The most entertaining goings-on in the market was perhaps the Elon Musk/Twitter circus. An agreement by Musk to buy Twitter and unlock its “extraordinary potential” has apparently stalled, primarily due to increasingly bitter wrangling over the number of fake accounts. The acquisition price was set at $54.20 per share and Twitter ended the quarter at a little over $37.

World equities plummeted and returned -15.7% for the quarter, as measured by MSCI ACWI. The U.S. was the laggard, delivering -16.1% which meant that the S&P 500 suffered its worst first half for more than 50 years. Other regions held up somewhat better in local currency terms, but a surging U.S. dollar ensured far less differentiation for a USD investor. MSCI EAFE posted -14.5% in USD while MSCI Emerging Markets posted a modestly better -11.5%. Value had a relatively better quarter, particularly in the U.S., where the Growthy NASDAQ index plunged an ugly -22.4%.   

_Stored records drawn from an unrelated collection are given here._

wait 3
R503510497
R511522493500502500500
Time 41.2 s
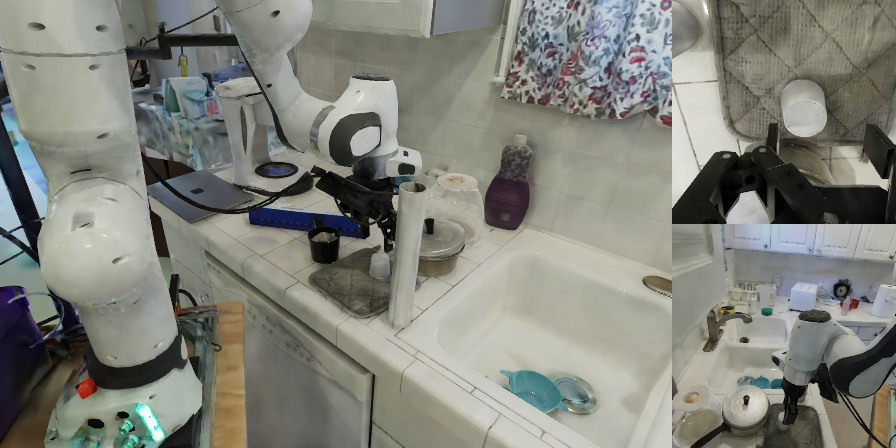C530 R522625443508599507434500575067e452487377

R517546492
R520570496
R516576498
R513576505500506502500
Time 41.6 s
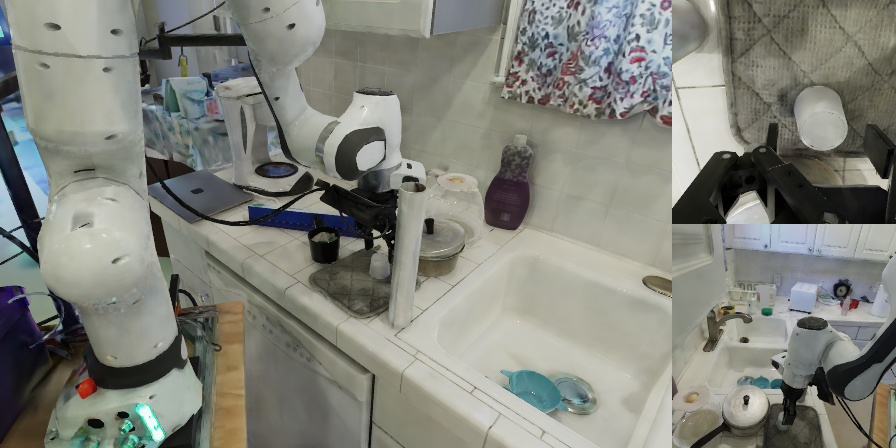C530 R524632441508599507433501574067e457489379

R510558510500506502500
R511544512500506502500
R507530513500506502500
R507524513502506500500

Meanwhile, the U.S. yield curve continued its march upward in response to increasingly hawkish Fed policy. The 2-year yield rose 64 bps to finish the quarter at 2.92%, while the 10-year yield rose a similar 66 bps to finish at 2.98%. This does not tell the full story, however, as 10-year yields had gone as high as 3.49% on the fourteenth of June, before the massive 75 bps rate hike by the Fed. The subsequent rally in bonds seems to indicate that the market believes this early aggression will either give flexibility to ease later on, or alternatively, prove to be a policy misstep that leads to a period of low growth and/or recession. In any event, the curve is worryingly flat all the way out, with the 30-year yield only very modestly higher at 3.14%.   

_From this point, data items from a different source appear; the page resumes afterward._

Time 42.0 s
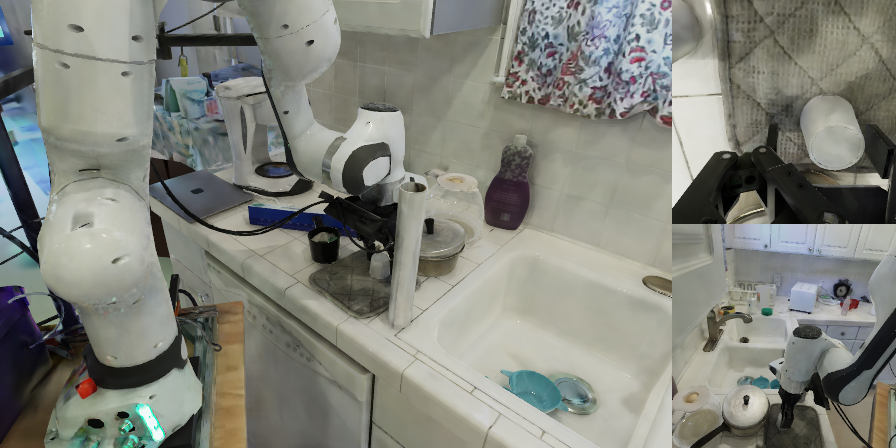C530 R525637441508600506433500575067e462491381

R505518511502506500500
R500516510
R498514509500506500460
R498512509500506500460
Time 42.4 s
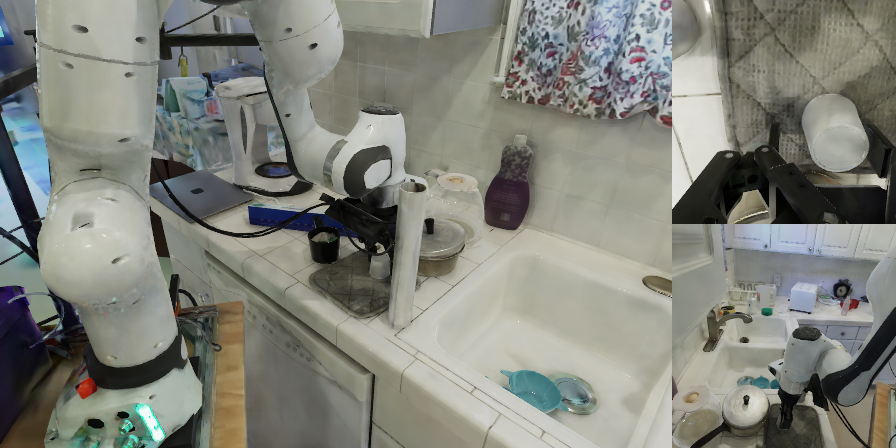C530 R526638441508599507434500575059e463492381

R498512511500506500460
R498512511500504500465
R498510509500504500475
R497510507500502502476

TIPS fared significantly worse and the 10-year real yield rose by an incredible 117 bps to 0.65%, leaving the 10-year break-even inflation measure down 51 bps at 2.33%. Against this backdrop, bond investors fared poorly for the quarter. The Bloomberg U.S. Aggregate Index returned -4.7%, while high yield suffered more with the ICE BofAML U.S. High Yield Index posting -10.0%. Again, it was emerging markets that did the worst for the quarter, with the JP Morgan EMBIG Diversified down a pretty horrible -11.4%.


You have heard us beat this drum before, but we are happy to repeat ad infinitum that valuation-driven investing works in the long term. Inflation, and policymakers’ responses, will undoubtedly be at the forefront of investors’ minds for the remainder of the year. Higher rates typically cause people to reassess the fundamental value of investments, and this should be relatively good for Value, relatively good for non-U.S. equities, and particularly bad for anything more speculative in nature. (And speaking of speculative investments, Bitcoin, for example, has sunk below $20k leading to the liquidation of the leading crypto hedge fund Three Arrows.)  

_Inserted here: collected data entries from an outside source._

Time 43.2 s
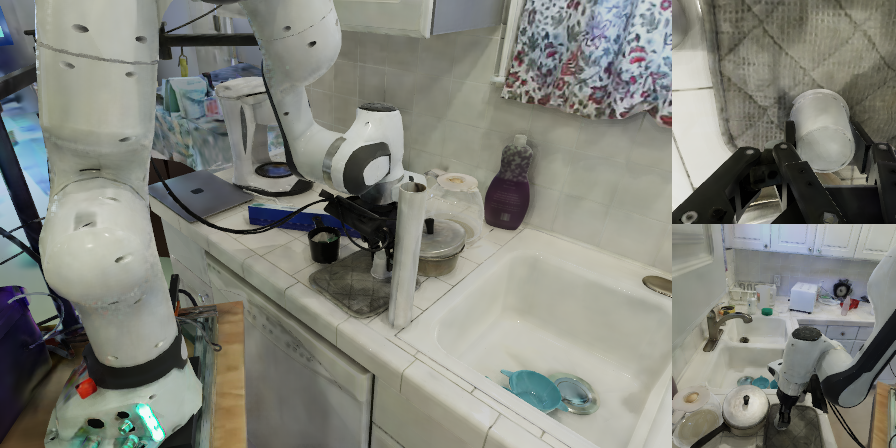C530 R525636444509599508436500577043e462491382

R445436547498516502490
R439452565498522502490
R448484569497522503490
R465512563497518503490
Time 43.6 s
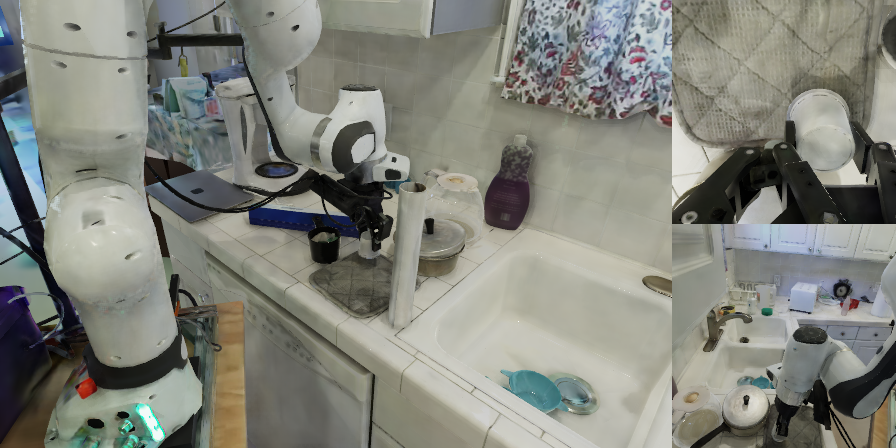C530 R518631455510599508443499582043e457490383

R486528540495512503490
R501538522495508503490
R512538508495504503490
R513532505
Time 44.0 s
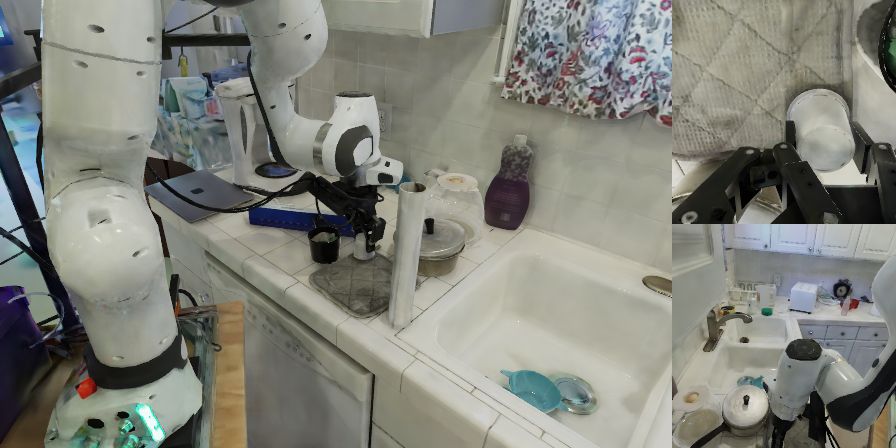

Our views and positioning have not markedly changed, and we wholeheartedly reiterate the suggestions we offered last quarter:

  1. Exploit this global Growth bubble with a long cheap-value/short expensive-growth equity strategy.
  2. Avoid the Growth bubble by investing in liquid alternatives. 
  3. Skirt around the Growth bubble by pivoting your equity exposure to EM value, Japan small value, quality cyclicals, quality, and resource equities.
  4. Keep duration short in fixed income portfolios and use active management in credit, where there remain pockets of dislocated pricing and higher yields provide reasonable protection against bad outcomes. Following the months-long selloff, the opportunity for an absolute or total return approach in emerging market debt is also intriguing.
Disclaimer: The views expressed are the views of the Asset Allocation team through the period ending July 2022 and are subject to change at any time based on market and other conditions. This is not an offer or solicitation for the purchase or sale of any security and should not be construed as such. References to specific securities and issuers are for illustrative purposes only and are not intended to be, and should not be interpreted as, recommendations to purchase or sell such securities.